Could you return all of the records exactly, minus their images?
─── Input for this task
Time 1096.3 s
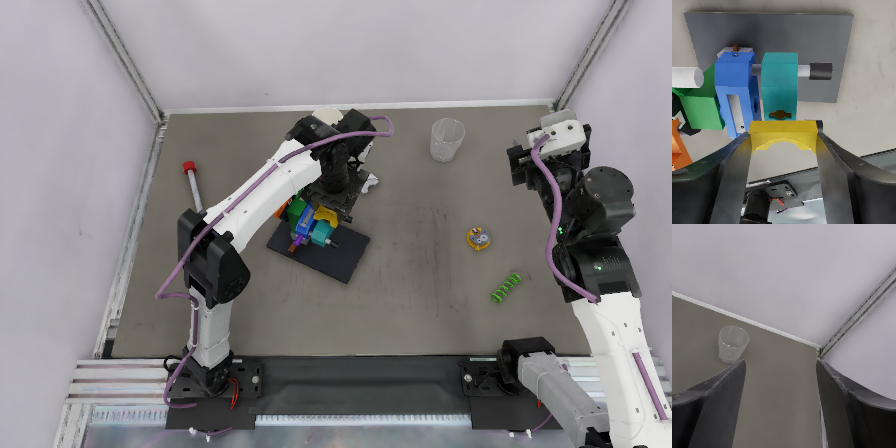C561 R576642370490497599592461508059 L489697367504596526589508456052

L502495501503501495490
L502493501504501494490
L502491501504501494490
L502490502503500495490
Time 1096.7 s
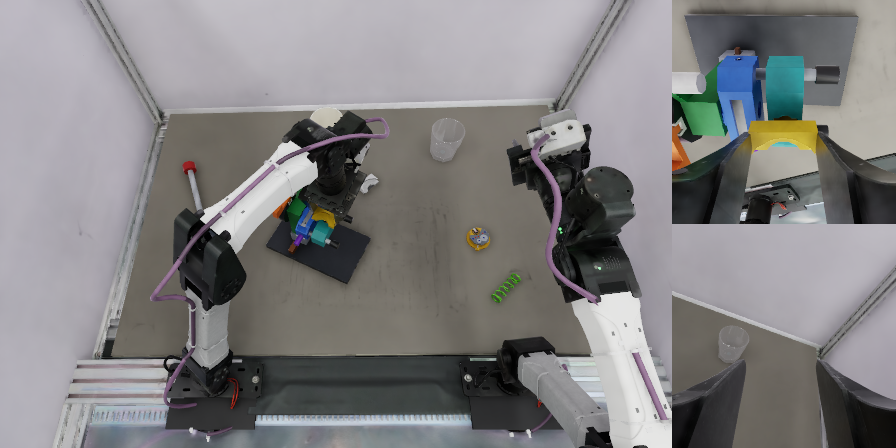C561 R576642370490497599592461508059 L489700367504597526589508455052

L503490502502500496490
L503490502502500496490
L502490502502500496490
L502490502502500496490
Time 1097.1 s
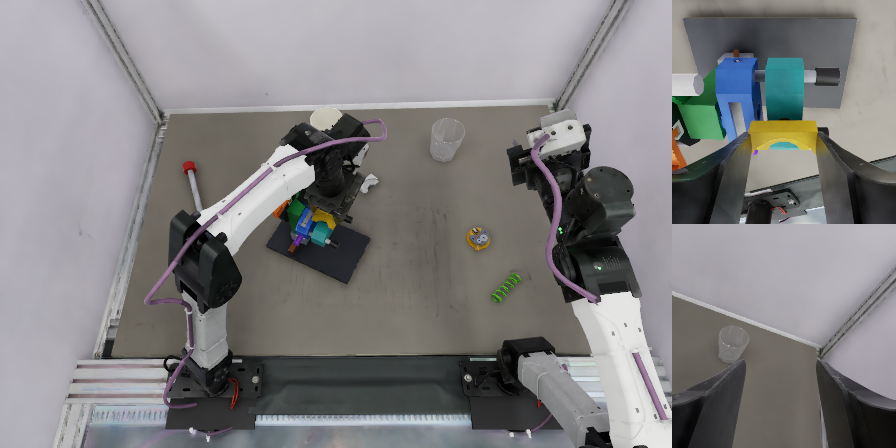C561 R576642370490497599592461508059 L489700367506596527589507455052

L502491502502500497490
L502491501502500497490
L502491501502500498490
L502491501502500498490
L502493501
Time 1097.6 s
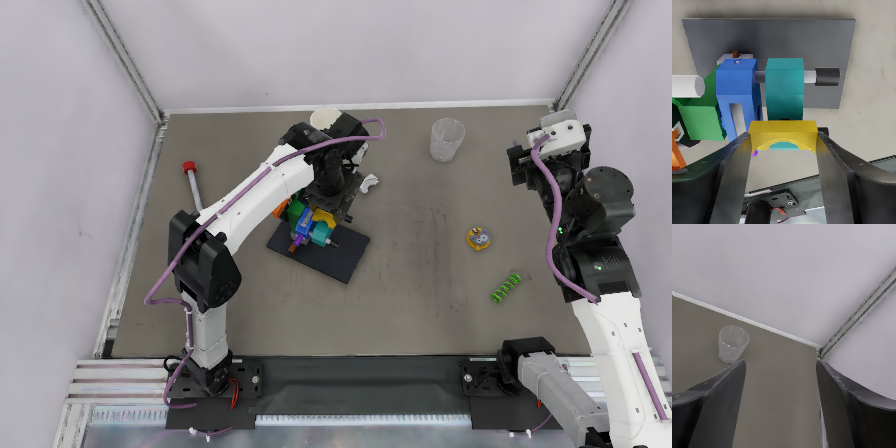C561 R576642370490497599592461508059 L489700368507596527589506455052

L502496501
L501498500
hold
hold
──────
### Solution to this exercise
Time 1096.3 s
C561 R576642370490497599592461508059 L489697367504596526589508456052

L502495501503501495490
L502493501504501494490
L502491501504501494490
L502490502503500495490
Time 1096.7 s
C561 R576642370490497599592461508059 L489700367504597526589508455052

L503490502502500496490
L503490502502500496490
L502490502502500496490
L502490502502500496490
Time 1097.1 s
C561 R576642370490497599592461508059 L489700367506596527589507455052

L502491502502500497490
L502491501502500497490
L502491501502500498490
L502491501502500498490
L502493501
Time 1097.6 s
C561 R576642370490497599592461508059 L489700368507596527589506455052

L502496501
L501498500
hold
hold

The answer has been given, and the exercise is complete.